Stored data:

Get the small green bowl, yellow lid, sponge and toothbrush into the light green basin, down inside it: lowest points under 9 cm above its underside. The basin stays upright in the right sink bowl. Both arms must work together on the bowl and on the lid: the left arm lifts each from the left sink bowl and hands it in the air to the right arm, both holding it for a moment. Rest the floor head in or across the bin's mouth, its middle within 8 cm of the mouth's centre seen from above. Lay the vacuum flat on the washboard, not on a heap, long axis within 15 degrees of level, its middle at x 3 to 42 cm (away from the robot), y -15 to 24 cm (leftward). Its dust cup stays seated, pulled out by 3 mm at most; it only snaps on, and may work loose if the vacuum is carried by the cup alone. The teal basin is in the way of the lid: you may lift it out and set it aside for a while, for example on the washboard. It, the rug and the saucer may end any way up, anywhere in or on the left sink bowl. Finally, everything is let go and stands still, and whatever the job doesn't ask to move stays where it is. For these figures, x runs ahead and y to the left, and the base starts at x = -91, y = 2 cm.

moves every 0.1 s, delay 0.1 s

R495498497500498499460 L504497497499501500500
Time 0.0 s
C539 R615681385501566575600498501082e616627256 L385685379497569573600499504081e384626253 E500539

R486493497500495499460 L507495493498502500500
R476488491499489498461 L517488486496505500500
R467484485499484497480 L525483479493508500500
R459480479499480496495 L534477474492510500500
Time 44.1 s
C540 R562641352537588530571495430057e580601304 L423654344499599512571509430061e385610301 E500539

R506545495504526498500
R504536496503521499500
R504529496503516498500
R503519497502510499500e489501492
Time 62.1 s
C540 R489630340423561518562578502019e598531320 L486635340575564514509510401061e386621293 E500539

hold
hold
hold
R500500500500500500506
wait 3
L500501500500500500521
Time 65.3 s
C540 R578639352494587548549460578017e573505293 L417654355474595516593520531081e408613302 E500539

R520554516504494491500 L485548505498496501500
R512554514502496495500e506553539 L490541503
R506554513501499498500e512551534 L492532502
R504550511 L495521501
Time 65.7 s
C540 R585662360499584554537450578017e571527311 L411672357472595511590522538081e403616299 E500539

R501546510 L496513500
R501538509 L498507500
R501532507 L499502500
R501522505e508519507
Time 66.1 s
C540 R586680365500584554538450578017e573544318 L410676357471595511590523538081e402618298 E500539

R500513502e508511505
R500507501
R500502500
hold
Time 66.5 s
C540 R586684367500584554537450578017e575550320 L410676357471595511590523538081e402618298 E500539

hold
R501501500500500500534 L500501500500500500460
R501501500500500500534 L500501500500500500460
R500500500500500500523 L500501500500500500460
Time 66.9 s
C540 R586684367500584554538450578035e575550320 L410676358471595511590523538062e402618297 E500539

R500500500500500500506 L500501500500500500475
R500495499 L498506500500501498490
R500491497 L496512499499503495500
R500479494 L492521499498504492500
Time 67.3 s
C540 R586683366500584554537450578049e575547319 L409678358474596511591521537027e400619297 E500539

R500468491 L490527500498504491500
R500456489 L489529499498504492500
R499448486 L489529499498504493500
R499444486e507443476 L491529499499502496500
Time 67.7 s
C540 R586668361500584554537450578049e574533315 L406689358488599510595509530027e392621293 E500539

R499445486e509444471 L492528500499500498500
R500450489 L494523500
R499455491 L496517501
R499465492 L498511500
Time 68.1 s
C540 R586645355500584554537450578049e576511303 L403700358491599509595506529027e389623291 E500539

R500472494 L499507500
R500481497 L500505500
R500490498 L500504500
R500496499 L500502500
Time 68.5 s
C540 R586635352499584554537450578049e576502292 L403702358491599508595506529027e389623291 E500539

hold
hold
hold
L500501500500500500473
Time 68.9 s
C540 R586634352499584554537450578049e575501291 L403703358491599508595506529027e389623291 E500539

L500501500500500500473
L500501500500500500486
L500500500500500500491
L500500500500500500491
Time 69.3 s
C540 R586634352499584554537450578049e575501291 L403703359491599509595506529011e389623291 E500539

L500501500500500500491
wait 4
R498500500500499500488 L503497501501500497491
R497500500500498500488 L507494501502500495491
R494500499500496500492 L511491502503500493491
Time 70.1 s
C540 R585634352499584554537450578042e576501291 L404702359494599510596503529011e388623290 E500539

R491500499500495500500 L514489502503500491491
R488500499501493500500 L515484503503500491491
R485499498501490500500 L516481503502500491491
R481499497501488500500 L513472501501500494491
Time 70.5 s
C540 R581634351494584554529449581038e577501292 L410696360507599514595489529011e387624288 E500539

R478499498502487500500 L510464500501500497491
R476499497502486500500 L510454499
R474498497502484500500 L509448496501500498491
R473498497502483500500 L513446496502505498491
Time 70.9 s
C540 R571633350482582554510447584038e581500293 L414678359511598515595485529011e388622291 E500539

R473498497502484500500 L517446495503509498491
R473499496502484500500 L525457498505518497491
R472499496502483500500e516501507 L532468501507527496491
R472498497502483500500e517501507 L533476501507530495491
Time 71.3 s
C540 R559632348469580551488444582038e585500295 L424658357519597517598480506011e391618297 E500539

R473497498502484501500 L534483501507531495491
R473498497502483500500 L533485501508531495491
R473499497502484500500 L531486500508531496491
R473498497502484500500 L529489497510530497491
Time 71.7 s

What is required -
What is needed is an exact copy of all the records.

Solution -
Get the small green bowl, yellow lid, sponge and toothbrush into the light green basin, down inside it: lowest points under 9 cm above its underside. The basin stays upright in the right sink bowl. Both arms must work together on the bowl and on the lid: the left arm lifts each from the left sink bowl and hands it in the air to the right arm, both holding it for a moment. Rest the floor head in or across the bin's mouth, its middle within 8 cm of the mouth's centre seen from above. Lay the vacuum flat on the washboard, not on a heap, long axis within 15 degrees of level, its middle at x 3 to 42 cm (away from the robot), y -15 to 24 cm (leftward). Its dust cup stays seated, pulled out by 3 mm at most; it only snaps on, and may work loose if the vacuum is carried by the cup alone. The teal basin is in the way of the lid: you may lift it out and set it aside for a while, for example on the washboard. It, the rug and the saucer may end any way up, anywhere in or on the left sink bowl. Finally, everything is let go and stands still, and whatever the job doesn't ask to move stays where it is. For these figures, x runs ahead and y to the left, and the base starts at x = -91, y = 2 cm.

moves every 0.1 s, delay 0.1 s

R495498497500498499460 L504497497499501500500
Time 0.0 s
C539 R615681385501566575600498501082e616627256 L385685379497569573600499504081e384626253 E500539

R486493497500495499460 L507495493498502500500
R476488491499489498461 L517488486496505500500
R467484485499484497480 L525483479493508500500
R459480479499480496495 L534477474492510500500
Time 44.1 s
C540 R562641352537588530571495430057e580601304 L423654344499599512571509430061e385610301 E500539

R506545495504526498500
R504536496503521499500
R504529496503516498500
R503519497502510499500e489501492
Time 62.1 s
C540 R489630340423561518562578502019e598531320 L486635340575564514509510401061e386621293 E500539

hold
hold
hold
R500500500500500500506
wait 3
L500501500500500500521
Time 65.3 s
C540 R578639352494587548549460578017e573505293 L417654355474595516593520531081e408613302 E500539

R520554516504494491500 L485548505498496501500
R512554514502496495500e506553539 L490541503
R506554513501499498500e512551534 L492532502
R504550511 L495521501
Time 65.7 s
C540 R585662360499584554537450578017e571527311 L411672357472595511590522538081e403616299 E500539

R501546510 L496513500
R501538509 L498507500
R501532507 L499502500
R501522505e508519507
Time 66.1 s
C540 R586680365500584554538450578017e573544318 L410676357471595511590523538081e402618298 E500539

R500513502e508511505
R500507501
R500502500
hold
Time 66.5 s
C540 R586684367500584554537450578017e575550320 L410676357471595511590523538081e402618298 E500539

hold
R501501500500500500534 L500501500500500500460
R501501500500500500534 L500501500500500500460
R500500500500500500523 L500501500500500500460
Time 66.9 s
C540 R586684367500584554538450578035e575550320 L410676358471595511590523538062e402618297 E500539

R500500500500500500506 L500501500500500500475
R500495499 L498506500500501498490
R500491497 L496512499499503495500
R500479494 L492521499498504492500
Time 67.3 s
C540 R586683366500584554537450578049e575547319 L409678358474596511591521537027e400619297 E500539

R500468491 L490527500498504491500
R500456489 L489529499498504492500
R499448486 L489529499498504493500
R499444486e507443476 L491529499499502496500
Time 67.7 s
C540 R586668361500584554537450578049e574533315 L406689358488599510595509530027e392621293 E500539

R499445486e509444471 L492528500499500498500
R500450489 L494523500
R499455491 L496517501
R499465492 L498511500
Time 68.1 s
C540 R586645355500584554537450578049e576511303 L403700358491599509595506529027e389623291 E500539

R500472494 L499507500
R500481497 L500505500
R500490498 L500504500
R500496499 L500502500
Time 68.5 s
C540 R586635352499584554537450578049e576502292 L403702358491599508595506529027e389623291 E500539

hold
hold
hold
L500501500500500500473
Time 68.9 s
C540 R586634352499584554537450578049e575501291 L403703358491599508595506529027e389623291 E500539

L500501500500500500473
L500501500500500500486
L500500500500500500491
L500500500500500500491
Time 69.3 s
C540 R586634352499584554537450578049e575501291 L403703359491599509595506529011e389623291 E500539

L500501500500500500491
wait 4
R498500500500499500488 L503497501501500497491
R497500500500498500488 L507494501502500495491
R494500499500496500492 L511491502503500493491
Time 70.1 s
C540 R585634352499584554537450578042e576501291 L404702359494599510596503529011e388623290 E500539

R491500499500495500500 L514489502503500491491
R488500499501493500500 L515484503503500491491
R485499498501490500500 L516481503502500491491
R481499497501488500500 L513472501501500494491
Time 70.5 s
C540 R581634351494584554529449581038e577501292 L410696360507599514595489529011e387624288 E500539

R478499498502487500500 L510464500501500497491
R476499497502486500500 L510454499
R474498497502484500500 L509448496501500498491
R473498497502483500500 L513446496502505498491
Time 70.9 s
C540 R571633350482582554510447584038e581500293 L414678359511598515595485529011e388622291 E500539

R473498497502484500500 L517446495503509498491
R473499496502484500500 L525457498505518497491
R472499496502483500500e516501507 L532468501507527496491
R472498497502483500500e517501507 L533476501507530495491
Time 71.3 s
C540 R559632348469580551488444582038e585500295 L424658357519597517598480506011e391618297 E500539

R473497498502484501500 L534483501507531495491
R473498497502483500500 L533485501508531495491
R473499497502484500500 L531486500508531496491
R473498497502484500500 L529489497510530497491
Time 71.7 s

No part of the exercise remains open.